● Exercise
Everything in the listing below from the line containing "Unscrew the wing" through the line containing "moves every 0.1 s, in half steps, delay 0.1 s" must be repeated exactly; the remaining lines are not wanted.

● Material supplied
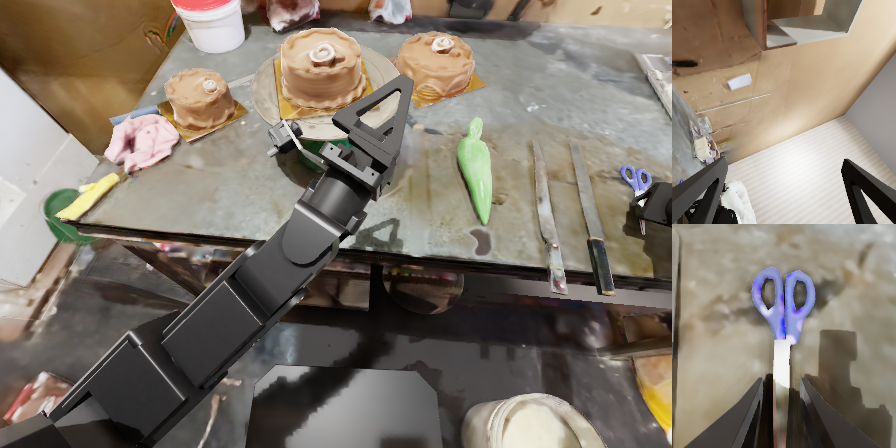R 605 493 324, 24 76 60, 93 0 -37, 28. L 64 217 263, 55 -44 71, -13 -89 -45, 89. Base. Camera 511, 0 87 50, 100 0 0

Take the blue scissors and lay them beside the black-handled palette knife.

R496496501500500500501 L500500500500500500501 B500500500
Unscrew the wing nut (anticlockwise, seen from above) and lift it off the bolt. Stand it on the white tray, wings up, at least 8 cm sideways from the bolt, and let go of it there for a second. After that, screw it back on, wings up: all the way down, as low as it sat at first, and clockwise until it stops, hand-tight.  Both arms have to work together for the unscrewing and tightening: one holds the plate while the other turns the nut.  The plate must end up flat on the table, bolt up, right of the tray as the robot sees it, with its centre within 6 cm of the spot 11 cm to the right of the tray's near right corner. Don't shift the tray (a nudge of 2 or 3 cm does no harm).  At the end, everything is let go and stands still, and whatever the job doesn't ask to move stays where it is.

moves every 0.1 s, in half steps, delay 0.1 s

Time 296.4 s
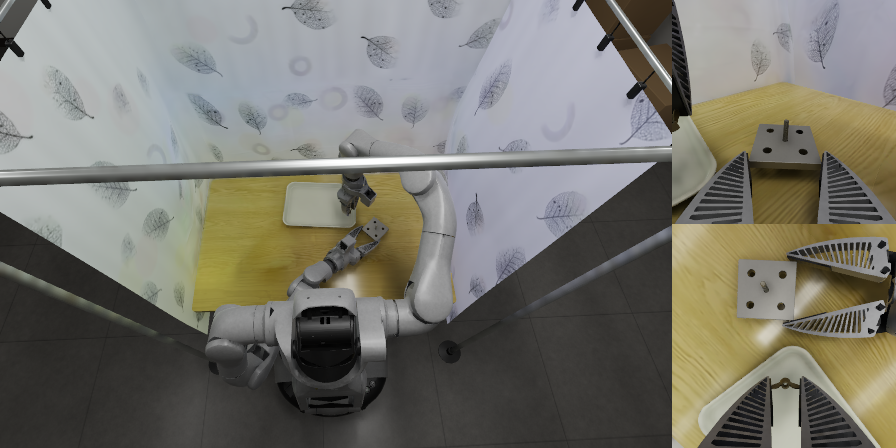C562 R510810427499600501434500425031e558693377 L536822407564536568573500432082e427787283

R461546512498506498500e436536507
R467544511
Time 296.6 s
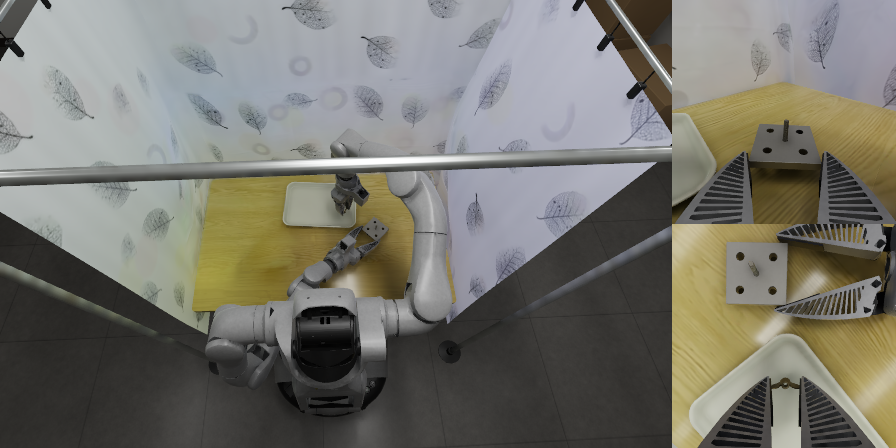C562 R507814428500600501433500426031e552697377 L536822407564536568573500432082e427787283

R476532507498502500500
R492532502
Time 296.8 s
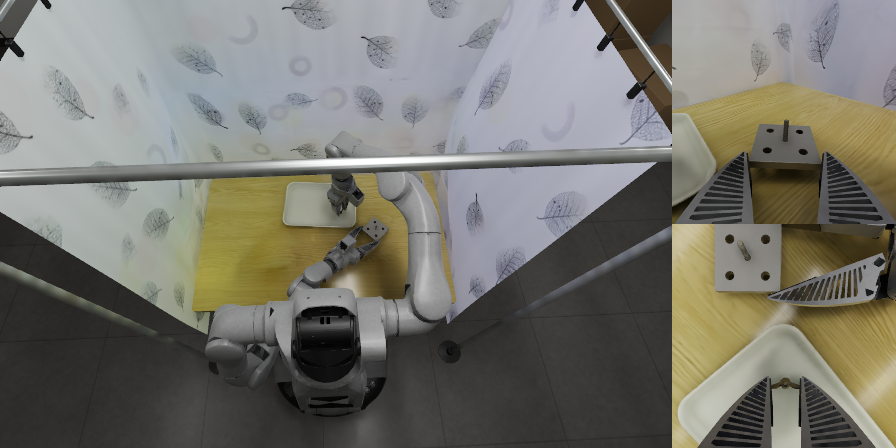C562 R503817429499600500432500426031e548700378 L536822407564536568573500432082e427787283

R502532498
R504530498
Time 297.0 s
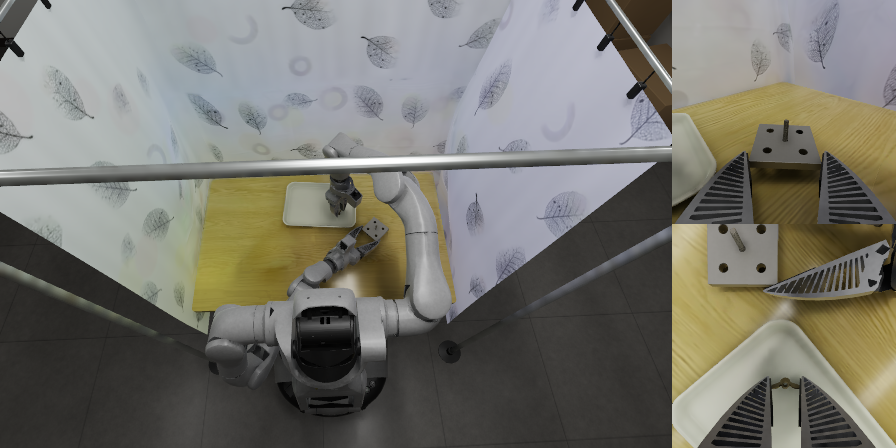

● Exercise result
Unscrew the wing nut (anticlockwise, seen from above) and lift it off the bolt. Stand it on the white tray, wings up, at least 8 cm sideways from the bolt, and let go of it there for a second. After that, screw it back on, wings up: all the way down, as low as it sat at first, and clockwise until it stops, hand-tight.  Both arms have to work together for the unscrewing and tightening: one holds the plate while the other turns the nut.  The plate must end up flat on the table, bolt up, right of the tray as the robot sees it, with its centre within 6 cm of the spot 11 cm to the right of the tray's near right corner. Don't shift the tray (a nudge of 2 or 3 cm does no harm).  At the end, everything is let go and stands still, and whatever the job doesn't ask to move stays where it is.

moves every 0.1 s, in half steps, delay 0.1 s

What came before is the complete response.